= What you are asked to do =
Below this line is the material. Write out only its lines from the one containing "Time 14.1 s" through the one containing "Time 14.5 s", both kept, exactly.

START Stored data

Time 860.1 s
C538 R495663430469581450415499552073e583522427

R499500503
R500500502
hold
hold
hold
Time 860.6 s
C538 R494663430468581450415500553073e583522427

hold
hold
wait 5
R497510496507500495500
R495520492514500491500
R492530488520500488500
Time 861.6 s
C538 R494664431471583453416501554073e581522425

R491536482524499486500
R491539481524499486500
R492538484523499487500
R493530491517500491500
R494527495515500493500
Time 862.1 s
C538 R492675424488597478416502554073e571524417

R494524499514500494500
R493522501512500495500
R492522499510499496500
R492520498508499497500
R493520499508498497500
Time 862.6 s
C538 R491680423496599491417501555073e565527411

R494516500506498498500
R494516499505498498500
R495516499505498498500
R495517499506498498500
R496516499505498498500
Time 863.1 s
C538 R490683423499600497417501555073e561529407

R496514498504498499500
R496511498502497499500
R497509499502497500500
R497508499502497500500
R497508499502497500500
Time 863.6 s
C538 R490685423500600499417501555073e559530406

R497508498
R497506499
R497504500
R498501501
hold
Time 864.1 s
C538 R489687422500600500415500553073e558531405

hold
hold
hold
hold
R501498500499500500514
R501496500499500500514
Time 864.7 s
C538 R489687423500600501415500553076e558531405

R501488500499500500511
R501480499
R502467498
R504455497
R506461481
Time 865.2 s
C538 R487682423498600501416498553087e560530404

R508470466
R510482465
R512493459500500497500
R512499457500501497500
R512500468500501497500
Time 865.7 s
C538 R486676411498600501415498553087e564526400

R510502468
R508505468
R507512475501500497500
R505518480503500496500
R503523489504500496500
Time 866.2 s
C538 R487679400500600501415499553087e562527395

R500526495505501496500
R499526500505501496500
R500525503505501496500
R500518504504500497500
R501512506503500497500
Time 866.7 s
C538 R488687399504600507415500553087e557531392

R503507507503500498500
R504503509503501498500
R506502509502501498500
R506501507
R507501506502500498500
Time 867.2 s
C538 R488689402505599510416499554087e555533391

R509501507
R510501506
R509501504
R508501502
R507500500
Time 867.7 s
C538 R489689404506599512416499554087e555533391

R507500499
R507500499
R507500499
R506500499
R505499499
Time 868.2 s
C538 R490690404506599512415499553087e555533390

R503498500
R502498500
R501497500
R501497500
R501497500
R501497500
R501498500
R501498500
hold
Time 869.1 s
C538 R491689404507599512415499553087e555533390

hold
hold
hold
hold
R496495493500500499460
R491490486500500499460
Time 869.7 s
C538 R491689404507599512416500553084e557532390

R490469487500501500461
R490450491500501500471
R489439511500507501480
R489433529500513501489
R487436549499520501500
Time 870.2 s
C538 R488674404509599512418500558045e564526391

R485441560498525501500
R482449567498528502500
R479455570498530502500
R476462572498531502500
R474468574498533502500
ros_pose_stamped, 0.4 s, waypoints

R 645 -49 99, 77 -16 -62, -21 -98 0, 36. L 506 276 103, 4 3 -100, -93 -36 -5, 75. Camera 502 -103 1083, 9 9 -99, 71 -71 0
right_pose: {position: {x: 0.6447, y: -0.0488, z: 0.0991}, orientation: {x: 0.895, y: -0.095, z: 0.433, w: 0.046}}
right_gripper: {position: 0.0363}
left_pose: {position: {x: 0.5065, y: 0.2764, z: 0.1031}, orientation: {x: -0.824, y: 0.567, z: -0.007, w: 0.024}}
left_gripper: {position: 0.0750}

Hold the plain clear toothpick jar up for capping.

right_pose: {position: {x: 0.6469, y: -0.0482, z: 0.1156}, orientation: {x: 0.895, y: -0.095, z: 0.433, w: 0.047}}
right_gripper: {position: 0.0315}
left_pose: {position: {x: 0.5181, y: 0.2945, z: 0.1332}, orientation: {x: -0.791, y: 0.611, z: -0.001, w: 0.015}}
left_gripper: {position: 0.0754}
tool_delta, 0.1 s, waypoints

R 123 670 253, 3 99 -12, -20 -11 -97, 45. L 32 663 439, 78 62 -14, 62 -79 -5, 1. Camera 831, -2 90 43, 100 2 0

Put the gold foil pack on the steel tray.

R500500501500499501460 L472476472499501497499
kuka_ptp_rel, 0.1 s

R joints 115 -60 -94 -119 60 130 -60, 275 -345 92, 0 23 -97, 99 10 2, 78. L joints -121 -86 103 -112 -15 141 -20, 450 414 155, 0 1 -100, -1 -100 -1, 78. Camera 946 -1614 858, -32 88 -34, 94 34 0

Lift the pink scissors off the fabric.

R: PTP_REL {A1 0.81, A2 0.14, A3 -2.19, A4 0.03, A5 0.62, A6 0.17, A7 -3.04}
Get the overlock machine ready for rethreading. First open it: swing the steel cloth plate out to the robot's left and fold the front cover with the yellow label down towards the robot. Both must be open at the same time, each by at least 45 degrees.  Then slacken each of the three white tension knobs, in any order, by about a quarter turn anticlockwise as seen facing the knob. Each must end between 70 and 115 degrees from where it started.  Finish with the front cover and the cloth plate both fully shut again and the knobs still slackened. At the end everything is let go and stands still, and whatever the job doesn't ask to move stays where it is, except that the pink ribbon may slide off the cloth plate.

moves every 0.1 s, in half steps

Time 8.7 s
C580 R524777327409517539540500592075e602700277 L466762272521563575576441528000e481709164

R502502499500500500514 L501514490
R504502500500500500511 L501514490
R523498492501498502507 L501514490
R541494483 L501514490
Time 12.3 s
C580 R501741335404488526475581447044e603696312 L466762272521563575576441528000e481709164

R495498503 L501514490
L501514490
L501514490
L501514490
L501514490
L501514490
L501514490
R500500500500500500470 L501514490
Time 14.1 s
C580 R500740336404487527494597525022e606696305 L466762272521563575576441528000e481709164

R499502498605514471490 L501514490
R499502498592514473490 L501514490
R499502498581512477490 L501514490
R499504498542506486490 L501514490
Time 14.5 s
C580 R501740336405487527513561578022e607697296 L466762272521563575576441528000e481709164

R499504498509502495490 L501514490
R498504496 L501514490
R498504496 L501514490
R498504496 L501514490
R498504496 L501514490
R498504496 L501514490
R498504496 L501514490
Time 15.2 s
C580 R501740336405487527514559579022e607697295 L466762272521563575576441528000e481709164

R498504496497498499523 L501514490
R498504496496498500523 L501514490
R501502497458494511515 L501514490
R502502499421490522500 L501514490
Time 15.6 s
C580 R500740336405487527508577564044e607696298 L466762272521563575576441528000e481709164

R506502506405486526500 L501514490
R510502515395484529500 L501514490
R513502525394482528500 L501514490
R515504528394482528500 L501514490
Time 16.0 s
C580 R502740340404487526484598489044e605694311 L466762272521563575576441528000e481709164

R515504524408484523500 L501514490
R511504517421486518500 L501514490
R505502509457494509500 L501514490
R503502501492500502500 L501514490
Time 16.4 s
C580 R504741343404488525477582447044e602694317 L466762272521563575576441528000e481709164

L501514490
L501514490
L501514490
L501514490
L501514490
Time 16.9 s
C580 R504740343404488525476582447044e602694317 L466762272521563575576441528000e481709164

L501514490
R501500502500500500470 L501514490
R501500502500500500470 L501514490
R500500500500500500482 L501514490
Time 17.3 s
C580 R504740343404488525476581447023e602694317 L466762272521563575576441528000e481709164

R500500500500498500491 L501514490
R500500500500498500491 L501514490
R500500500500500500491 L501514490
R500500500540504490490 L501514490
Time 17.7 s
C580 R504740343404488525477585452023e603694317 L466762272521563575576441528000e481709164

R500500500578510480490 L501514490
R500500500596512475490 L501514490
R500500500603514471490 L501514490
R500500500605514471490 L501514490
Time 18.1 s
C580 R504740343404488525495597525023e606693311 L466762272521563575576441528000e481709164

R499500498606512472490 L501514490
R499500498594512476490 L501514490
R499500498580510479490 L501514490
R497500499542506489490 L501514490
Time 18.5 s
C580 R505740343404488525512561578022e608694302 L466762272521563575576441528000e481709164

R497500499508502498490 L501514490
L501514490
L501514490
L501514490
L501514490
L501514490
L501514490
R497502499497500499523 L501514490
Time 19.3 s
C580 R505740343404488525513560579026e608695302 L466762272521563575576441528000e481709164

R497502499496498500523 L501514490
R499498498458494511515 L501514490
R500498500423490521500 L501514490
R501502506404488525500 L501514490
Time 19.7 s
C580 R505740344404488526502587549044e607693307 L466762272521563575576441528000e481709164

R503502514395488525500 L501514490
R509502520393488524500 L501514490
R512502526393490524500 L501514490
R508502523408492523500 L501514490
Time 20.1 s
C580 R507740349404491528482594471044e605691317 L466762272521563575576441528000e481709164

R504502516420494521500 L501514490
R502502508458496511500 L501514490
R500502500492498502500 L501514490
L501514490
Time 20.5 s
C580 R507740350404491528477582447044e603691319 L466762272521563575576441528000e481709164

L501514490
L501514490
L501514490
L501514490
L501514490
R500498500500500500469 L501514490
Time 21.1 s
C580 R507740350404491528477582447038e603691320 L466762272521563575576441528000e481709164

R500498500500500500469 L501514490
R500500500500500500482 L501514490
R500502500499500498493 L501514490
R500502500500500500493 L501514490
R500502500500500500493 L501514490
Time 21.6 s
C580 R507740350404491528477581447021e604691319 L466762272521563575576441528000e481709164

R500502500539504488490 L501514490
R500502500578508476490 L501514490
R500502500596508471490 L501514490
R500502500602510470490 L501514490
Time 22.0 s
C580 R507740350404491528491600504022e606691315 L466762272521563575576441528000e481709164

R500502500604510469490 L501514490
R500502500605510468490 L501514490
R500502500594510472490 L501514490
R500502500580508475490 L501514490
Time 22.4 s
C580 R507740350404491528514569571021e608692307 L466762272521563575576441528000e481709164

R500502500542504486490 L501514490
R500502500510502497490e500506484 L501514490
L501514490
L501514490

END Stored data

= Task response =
Time 14.1 s
C580 R500740336404487527494597525022e606696305 L466762272521563575576441528000e481709164

R499502498605514471490 L501514490
R499502498592514473490 L501514490
R499502498581512477490 L501514490
R499504498542506486490 L501514490
Time 14.5 s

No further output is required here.